Apple device users become "coerced" into using the OEM's first-party wallet for contactless transactions, in a way that constitute anti-trust practices in its industry, and also obliges US banks and credit unions to pay "excess fees" estimated at US$1 billion or more per year to support its customers who use Pay.
These, at least, are the central arguments on one side of the legal battle in which the hardware and services behemoth now finds itself.
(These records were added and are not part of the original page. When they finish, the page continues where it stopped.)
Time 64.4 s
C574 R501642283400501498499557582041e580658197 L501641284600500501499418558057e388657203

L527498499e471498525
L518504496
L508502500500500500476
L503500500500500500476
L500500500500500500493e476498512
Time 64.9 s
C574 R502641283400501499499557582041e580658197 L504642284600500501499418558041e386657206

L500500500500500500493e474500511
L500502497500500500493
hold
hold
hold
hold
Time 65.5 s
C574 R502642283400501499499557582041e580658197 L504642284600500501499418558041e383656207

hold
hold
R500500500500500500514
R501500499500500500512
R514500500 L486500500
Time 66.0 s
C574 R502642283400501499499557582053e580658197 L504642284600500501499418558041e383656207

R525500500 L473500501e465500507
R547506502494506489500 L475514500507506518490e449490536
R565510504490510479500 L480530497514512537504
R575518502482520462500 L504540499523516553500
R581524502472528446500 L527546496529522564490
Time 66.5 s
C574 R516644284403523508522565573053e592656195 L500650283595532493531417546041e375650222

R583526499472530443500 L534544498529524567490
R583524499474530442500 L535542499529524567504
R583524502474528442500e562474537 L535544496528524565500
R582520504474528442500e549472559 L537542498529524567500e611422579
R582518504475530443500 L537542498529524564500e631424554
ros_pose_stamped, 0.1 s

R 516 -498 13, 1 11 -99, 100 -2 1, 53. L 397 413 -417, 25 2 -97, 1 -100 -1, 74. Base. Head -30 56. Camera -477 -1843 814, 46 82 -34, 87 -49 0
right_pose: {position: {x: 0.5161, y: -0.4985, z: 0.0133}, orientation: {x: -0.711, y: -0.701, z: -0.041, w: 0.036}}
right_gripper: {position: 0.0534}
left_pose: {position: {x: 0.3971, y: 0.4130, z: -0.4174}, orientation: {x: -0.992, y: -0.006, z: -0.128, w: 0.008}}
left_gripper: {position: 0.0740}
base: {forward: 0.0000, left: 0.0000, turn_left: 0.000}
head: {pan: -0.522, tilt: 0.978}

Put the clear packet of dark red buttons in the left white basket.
They are based on findings that Apple levies a flat $0.005 fee per debit transaction and a 0.15% fee on all credit transactions on account issuers in the US, whereas there are alternatives with zero fees across the board out there - should users have easier access to them, that is.
Affinity Credit Union is based in the state of Iowa, although it has come to the Northern District of California's US District Court to press its new suit that Apple exerts a monopoly in mobile payments throughout the country.
The financial institution has engaged Sperling & Slater and Hagens Berman Sobol Shapiro to represent them in this case, 2 legal firms also credited with a victory in court over Apple for minor iOS developers who contended that the OEM took too large a cut of their commissions.
The plaintiffs seek the immediate cessation of Apple's "conduct" in the US transactions market should they win the case, as well as unspecified "triple damages". The defendant has yet to respond publicly to these accusations.